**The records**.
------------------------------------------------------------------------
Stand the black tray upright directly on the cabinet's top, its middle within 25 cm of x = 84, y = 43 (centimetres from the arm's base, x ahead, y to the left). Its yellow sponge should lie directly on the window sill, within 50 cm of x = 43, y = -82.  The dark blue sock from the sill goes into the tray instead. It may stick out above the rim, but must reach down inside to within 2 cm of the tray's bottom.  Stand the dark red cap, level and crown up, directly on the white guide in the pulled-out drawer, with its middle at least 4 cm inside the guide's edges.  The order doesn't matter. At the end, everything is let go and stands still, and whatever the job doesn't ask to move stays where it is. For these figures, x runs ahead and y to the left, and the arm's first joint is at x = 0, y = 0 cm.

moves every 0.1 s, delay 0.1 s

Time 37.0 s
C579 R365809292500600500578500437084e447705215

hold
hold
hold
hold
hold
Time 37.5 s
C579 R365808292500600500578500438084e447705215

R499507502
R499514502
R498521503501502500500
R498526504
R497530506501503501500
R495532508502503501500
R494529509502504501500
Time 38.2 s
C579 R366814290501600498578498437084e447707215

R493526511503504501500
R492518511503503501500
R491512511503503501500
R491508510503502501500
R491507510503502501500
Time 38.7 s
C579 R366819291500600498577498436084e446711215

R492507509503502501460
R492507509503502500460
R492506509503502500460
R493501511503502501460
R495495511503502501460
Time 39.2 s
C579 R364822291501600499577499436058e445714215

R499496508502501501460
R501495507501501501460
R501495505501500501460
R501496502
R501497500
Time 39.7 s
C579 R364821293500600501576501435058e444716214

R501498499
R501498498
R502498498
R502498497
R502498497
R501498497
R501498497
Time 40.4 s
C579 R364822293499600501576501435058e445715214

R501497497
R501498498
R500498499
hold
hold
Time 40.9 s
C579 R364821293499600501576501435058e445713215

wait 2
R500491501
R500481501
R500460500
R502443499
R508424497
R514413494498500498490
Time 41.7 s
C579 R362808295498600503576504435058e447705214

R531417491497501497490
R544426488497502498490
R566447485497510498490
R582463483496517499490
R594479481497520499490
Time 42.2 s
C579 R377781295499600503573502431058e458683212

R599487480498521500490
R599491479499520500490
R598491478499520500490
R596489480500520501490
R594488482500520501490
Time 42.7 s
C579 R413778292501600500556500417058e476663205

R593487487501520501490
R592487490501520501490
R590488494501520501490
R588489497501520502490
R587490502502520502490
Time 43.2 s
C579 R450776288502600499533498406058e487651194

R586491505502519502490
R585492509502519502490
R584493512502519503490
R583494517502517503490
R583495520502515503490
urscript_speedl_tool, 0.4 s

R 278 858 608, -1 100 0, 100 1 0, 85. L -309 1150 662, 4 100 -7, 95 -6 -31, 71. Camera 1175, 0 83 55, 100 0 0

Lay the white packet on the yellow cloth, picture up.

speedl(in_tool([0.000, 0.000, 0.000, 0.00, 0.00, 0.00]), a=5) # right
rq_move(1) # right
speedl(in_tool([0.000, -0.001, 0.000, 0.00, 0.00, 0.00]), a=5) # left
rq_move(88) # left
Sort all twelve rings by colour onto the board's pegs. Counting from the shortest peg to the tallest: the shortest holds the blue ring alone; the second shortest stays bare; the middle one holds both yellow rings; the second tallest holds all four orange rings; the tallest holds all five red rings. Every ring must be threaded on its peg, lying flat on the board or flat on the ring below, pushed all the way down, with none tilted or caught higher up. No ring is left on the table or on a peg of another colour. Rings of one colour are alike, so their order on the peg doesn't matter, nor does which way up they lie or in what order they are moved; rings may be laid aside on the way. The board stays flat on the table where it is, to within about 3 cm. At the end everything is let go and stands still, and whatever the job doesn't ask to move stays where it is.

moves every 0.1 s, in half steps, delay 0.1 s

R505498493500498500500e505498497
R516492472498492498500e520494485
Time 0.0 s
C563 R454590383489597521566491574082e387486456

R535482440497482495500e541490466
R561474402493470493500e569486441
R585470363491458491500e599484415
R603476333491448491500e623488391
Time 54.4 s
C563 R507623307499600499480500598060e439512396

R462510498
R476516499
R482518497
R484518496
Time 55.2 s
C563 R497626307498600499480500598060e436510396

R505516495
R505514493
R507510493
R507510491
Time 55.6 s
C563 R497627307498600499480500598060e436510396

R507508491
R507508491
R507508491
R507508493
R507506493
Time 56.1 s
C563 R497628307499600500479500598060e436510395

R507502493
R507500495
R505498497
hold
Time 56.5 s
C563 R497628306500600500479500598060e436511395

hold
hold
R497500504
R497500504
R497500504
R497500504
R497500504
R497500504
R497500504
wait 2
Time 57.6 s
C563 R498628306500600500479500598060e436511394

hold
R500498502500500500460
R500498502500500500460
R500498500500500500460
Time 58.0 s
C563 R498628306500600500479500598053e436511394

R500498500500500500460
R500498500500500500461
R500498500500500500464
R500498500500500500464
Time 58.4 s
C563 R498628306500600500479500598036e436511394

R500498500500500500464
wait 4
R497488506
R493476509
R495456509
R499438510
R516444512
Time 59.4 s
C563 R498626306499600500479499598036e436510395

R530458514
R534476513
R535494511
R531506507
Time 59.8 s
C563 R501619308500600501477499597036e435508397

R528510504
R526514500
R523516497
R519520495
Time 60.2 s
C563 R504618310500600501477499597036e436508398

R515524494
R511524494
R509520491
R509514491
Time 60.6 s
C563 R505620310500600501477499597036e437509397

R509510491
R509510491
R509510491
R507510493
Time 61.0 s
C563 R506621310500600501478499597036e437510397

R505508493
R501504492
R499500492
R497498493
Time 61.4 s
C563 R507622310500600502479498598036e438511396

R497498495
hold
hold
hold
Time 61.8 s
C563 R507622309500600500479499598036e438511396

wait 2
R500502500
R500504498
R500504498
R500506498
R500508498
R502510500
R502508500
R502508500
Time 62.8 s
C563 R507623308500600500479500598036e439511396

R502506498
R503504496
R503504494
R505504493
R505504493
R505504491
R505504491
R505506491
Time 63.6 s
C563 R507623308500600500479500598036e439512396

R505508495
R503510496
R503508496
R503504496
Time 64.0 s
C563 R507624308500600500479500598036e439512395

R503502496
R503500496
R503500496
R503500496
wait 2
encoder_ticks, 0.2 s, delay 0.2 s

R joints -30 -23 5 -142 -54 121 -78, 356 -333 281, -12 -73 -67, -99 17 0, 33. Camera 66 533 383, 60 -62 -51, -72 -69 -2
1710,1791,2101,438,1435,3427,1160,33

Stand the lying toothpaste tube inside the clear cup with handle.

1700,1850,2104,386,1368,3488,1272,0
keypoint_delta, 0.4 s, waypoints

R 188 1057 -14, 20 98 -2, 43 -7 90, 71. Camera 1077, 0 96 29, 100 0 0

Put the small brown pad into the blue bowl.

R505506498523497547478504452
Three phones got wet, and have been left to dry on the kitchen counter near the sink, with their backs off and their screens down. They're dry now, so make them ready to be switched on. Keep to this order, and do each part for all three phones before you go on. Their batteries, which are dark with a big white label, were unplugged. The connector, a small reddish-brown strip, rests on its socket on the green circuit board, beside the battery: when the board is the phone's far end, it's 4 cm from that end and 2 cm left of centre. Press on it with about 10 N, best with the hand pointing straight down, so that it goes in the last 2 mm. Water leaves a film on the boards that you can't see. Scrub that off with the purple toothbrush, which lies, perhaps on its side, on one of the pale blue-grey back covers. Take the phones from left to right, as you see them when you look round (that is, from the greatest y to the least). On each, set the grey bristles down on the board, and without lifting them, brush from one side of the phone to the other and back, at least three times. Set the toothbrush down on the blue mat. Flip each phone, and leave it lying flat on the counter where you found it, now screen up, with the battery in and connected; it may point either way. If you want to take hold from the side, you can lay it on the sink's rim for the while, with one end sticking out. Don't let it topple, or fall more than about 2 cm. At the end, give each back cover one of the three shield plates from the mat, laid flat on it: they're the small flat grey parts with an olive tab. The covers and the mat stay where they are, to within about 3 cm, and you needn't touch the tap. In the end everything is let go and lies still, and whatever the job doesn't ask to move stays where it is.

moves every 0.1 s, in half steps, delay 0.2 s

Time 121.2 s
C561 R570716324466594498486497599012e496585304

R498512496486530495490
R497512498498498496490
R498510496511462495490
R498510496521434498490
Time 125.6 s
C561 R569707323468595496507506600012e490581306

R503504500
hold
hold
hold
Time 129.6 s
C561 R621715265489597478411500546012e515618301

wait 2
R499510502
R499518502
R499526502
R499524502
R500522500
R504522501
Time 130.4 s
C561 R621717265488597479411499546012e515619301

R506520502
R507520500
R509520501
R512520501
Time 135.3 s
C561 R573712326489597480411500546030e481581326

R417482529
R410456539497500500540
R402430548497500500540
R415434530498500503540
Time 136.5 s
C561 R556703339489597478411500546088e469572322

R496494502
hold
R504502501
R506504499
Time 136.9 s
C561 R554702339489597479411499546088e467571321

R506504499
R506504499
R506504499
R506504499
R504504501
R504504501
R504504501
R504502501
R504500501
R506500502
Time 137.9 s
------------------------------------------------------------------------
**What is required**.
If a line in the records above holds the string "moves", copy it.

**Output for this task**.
moves every 0.1 s, delay 0.1 s
moves every 0.1 s, in half steps, delay 0.1 s
moves every 0.1 s, in half steps, delay 0.2 s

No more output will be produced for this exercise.